Summary: Determine the derivative of the function at that point (thus measuring the slope of the tangent line), determine #y#-coordinate, and utilize point-slope form to find the equation.
The derivative of a function #f(x)# at some point #x=x_0# measures the slope of the line tangent to the curve at that point. Recall that for a polynomial function of the form #f(x) = c_1x^n + c_2x^(n-1) + c_3x^(n-2) + ...+ c_nx + c_(n+1)#, where #c_1, c_2,# etc, are the constant coefficients in each term, the derivative #f'(x) = n*c_1x^(n-1) + (n-1)*c_2x^(n-2) + ...+c_n#.
Thus, our general form of the derivative for #f(x) = y = 3x^2 + 2x +1# is #f'(x) = (dy)/(dx) = 6x +2#.
Plugging in our desired #x_0#, #x_0=-1#...
#f'(-1) = 6(-1) +2 = -6+2 = -4#.
Note this only tells us the slope of the line, not the equation for the line itself. However, since the line is tangent to the function at #x=-1#, by finding the #y#-coordinate we would possess a set of coordinates and a slope, allowing us to use point-slope form.
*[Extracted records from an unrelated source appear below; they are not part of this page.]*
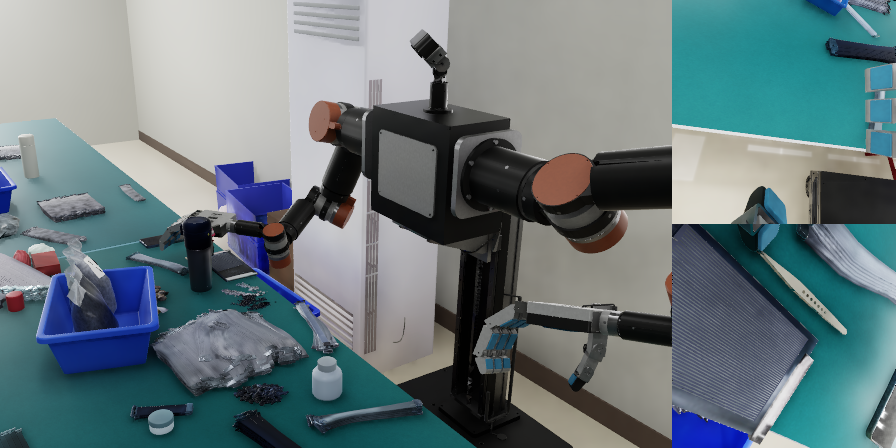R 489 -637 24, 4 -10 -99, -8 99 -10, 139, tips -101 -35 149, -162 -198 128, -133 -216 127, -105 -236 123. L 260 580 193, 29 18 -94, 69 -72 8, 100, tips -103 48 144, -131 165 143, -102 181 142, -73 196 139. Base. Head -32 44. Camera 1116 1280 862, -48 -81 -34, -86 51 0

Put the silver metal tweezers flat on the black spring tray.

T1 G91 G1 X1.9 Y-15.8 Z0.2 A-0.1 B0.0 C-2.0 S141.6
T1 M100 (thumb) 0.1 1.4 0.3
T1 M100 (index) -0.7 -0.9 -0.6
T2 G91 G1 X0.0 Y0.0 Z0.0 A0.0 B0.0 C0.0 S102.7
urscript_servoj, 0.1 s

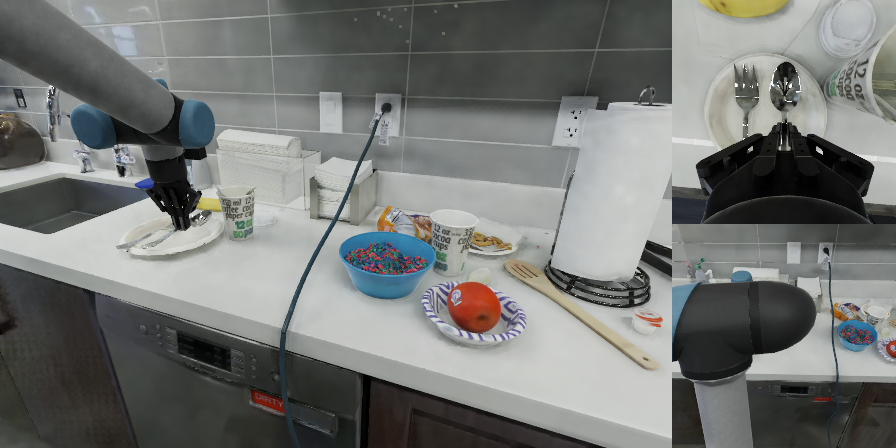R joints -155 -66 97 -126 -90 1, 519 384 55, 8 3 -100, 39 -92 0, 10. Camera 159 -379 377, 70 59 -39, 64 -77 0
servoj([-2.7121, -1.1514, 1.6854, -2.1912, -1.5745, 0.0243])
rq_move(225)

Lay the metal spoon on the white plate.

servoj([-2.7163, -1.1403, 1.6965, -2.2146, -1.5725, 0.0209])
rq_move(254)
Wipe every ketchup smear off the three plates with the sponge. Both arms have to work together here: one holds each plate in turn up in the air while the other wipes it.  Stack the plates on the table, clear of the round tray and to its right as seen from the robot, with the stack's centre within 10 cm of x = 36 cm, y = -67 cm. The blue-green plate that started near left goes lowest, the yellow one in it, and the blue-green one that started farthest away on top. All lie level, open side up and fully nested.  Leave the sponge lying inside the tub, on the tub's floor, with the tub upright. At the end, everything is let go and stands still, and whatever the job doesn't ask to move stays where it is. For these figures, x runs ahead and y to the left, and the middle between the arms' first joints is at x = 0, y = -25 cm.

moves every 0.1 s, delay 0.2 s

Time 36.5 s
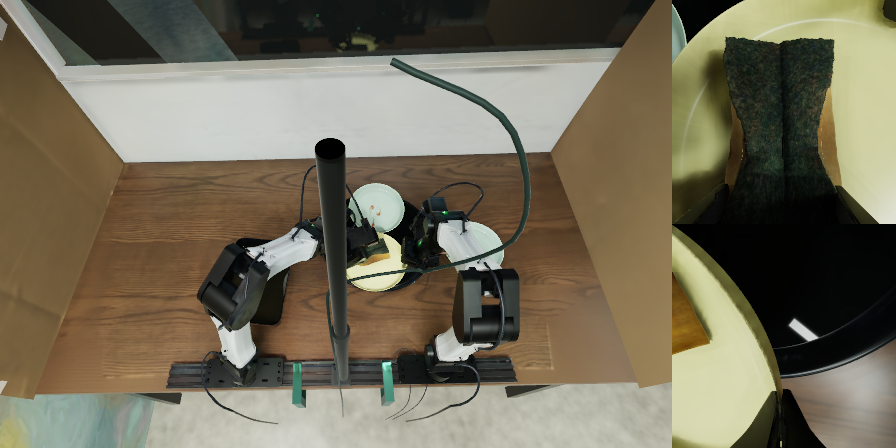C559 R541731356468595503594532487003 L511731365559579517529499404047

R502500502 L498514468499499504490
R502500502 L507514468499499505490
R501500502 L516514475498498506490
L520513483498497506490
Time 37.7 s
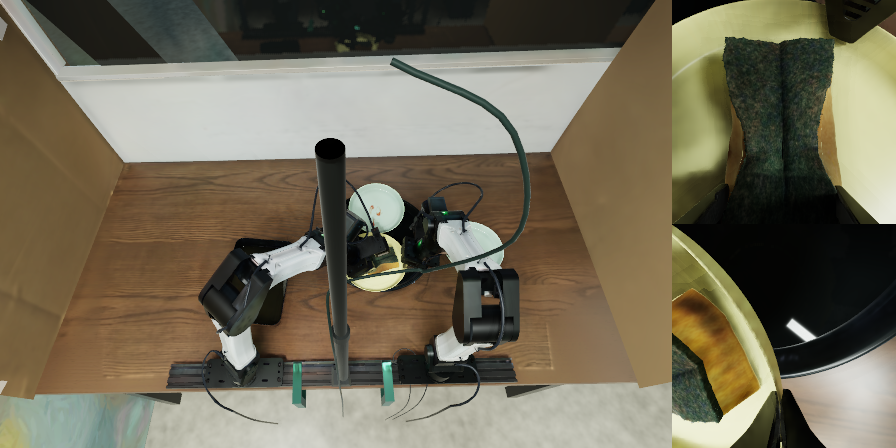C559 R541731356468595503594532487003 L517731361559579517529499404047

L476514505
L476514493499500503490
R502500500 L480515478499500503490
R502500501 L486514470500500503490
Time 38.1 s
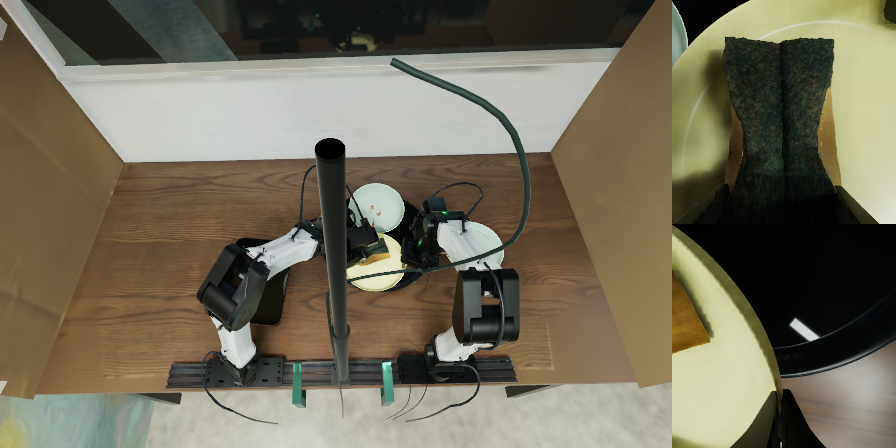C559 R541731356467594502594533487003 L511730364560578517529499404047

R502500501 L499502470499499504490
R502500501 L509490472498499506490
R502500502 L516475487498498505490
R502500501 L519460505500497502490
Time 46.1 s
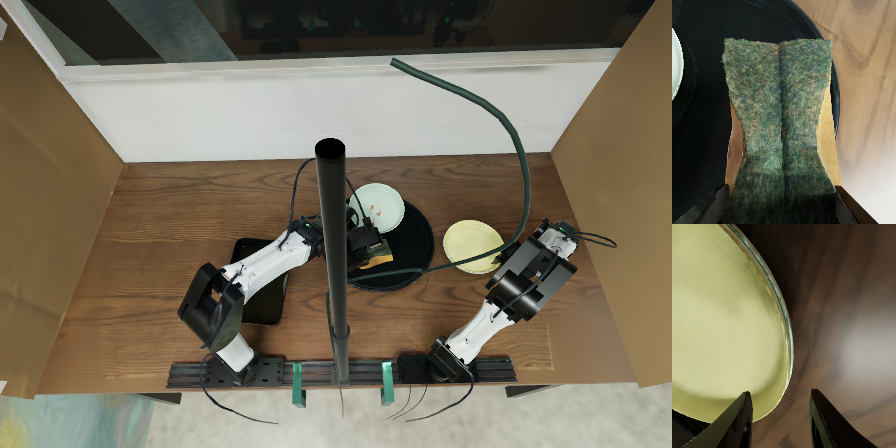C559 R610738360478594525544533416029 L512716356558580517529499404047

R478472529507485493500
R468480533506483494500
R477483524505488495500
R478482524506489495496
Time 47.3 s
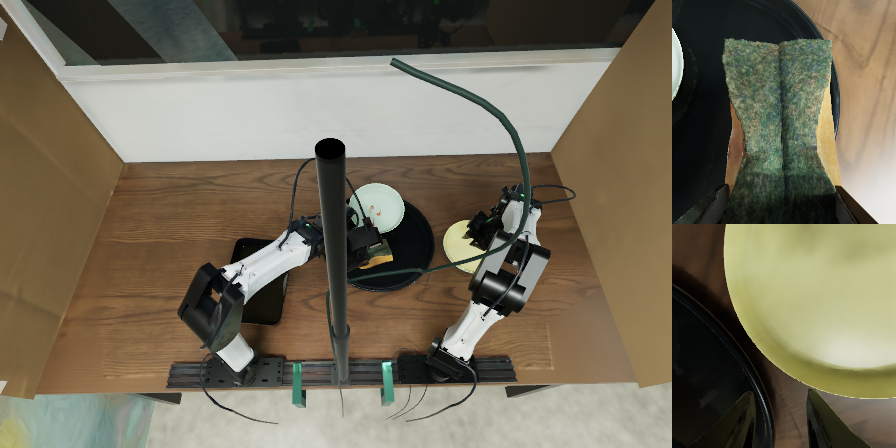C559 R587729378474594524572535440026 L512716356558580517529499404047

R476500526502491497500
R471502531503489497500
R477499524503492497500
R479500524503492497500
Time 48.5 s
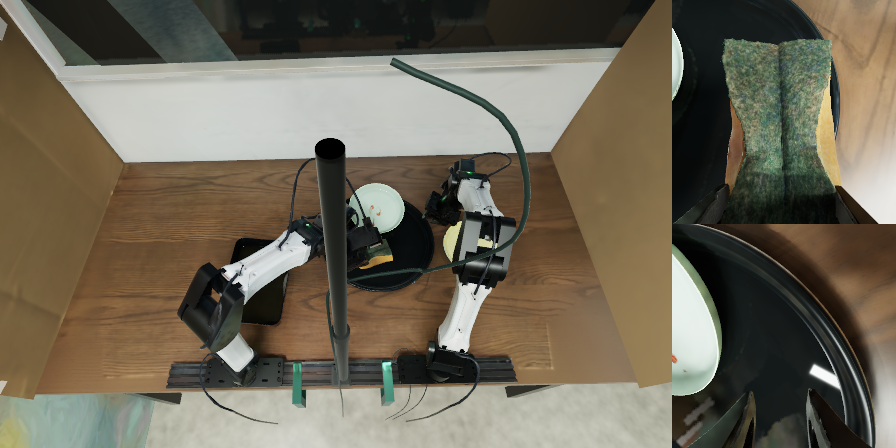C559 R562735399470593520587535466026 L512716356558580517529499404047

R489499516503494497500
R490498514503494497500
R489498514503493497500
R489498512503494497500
#f(-1) = y = 3(-1)^2 + 2(-1) +1 = 3 -2 +1 = 2#
Thus the slope of the line tangent to #y = 3x^2 + 2x +1# at #(-1,2)# is #m=-4#. Recall the set-up for point slope form:
#y - y_0 = m(x - x_0)#
Plugging in #x_0 = -1, y_0 = 2, m = -4#, we get...
#y - 2 = -4(x+1) => y = -4(x+1)+2 => y = -4x -2#
Thus, the equation for the tangent line to the curve #y=3x^2 +2x +1# at #(-1,2)# is #y = -4x -2#